From mboxrd@z Thu Jan  1 00:00:00 1970
Return-Path: <linux-kernel-owner@vger.kernel.org>
Received: (majordomo@vger.kernel.org) by vger.kernel.org via listexpand
	id S1755149Ab1LMRdd (ORCPT <rfc822;w@1wt.eu>);
	Tue, 13 Dec 2011 12:33:33 -0500
Received: from out3.smtp.messagingengine.com ([66.111.4.27]:54752 "EHLO
	out3.smtp.messagingengine.com" rhost-flags-OK-OK-OK-OK)
	by vger.kernel.org with ESMTP id S1755087Ab1LMRdI (ORCPT
	<rfc822;linux-kernel@vger.kernel.org>);
	Tue, 13 Dec 2011 12:33:08 -0500
X-Sasl-enc: RrsXN8sIos/VcZSc9oh8GozmrijmxsEZEKDSWFsCAtht 1323797587
Date: Tue, 13 Dec 2011 09:31:35 -0800
From: Greg KH <greg@kroah.com>
To: DONG-DONG YANG <gdb746@motorola.com>
Cc: linux-kernel <linux-kernel@vger.kernel.org>,
        Kroah-Hartman <gregkh@suse.de>, Yi-wei Zhao <gbjc64@motorola.com>,
        TAO HU <taohu@motorola.com>, David Ding <dding@motorola.com>,
        Jeffrey Carlyle <jeff.carlyle@motorola.com>,
        zhiming YUAN <a14194@motorola.com>
Subject: Re: [PATCH 1/1] firmware_loading_store: fix firmware loading
 use-after-free oops
Message-ID: <20111213173135.GC17096@kroah.com>
References: <CACo43CLUiVxLof1k+Z4zL8B+mg9Giob6NhMeZn8WWGSqMc97wg@mail.gmail.com>
 <20111209235732.GB6680@kroah.com>
 <CACo43CKhoqvskCrqFfg9mo17OpegnSr84V3ZHEwSrCmp=ZmLcA@mail.gmail.com>
MIME-Version: 1.0
Content-Type: text/plain; charset=us-ascii
Content-Disposition: inline
In-Reply-To: <CACo43CKhoqvskCrqFfg9mo17OpegnSr84V3ZHEwSrCmp=ZmLcA@mail.gmail.com>
User-Agent: Mutt/1.5.21 (2010-09-15)
Sender: linux-kernel-owner@vger.kernel.org
List-ID: <linux-kernel.vger.kernel.org>
X-Mailing-List: linux-kernel@vger.kernel.org

A: No.
Q: Should I include quotations after my reply?
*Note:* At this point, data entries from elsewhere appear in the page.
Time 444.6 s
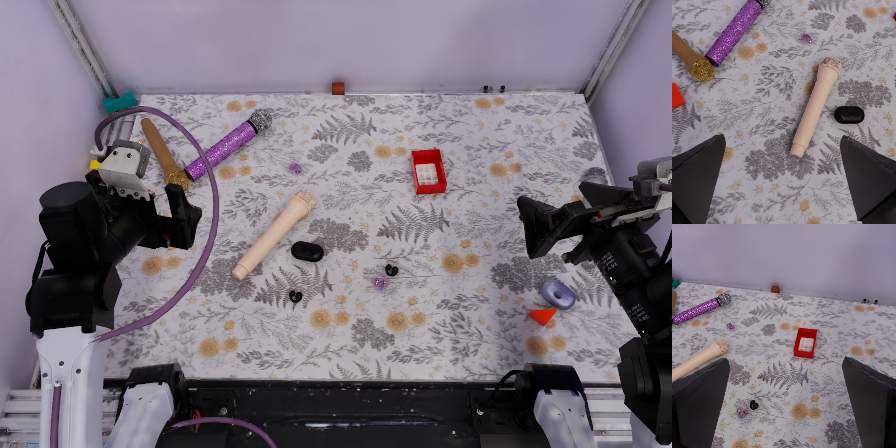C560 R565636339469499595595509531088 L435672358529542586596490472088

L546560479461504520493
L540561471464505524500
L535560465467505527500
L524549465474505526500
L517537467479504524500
http://daringfireball.net/2007/07/on_top

On Tue, Dec 13, 2011 at 01:31:32PM +0800, DONG-DONG YANG wrote:
> If we do the check for fw in the fw_load_abort call, I concern whether it would
> limit FW_STATUS_ABORT scope, which would presume any fw_abort occur after fw
> instance generation.

Are you sure this really fixes anything?  What happens if the fw pointer
becomes null after the check happens but before the call?  What is
protecting that from happening here?

> The issue was introduced when the webtop components are integrated into the
> Linux Android platform.
> The webtop firmware loading performs udev configuration files (under /lib/udev/
> *) by default, however,
> ueventd is in charge of such loading task on android framework. The conflict
> causes the weird things happen.
>
> 50-firmware.rules, one of udev default rules, forks a sub-process, named
> "firmware", which sends "-1" to "loading" fw ctrl file on receiving "add"
> event. Such firmware loading failure should bring on APP processes exit or
> error report, but it causes use-after-free oops due to we have no check for fw
> in firmware_loading_store.

Sounds like this is a major userspace configuration error.  Not that
this means we shouldn't be applying the kernel patch, just that you need
to fix up your system first :)

Hm, so, you have two different processes trying to write to the firmware
file at the same time?  And when one finishes, the other one tries to
abort things?

Ok, I can understand that, it's a very messed up userspace, but I
understand.

But, your patch needs to properly hold the lock when this is being
checked, otherwise it will still race and could still oops.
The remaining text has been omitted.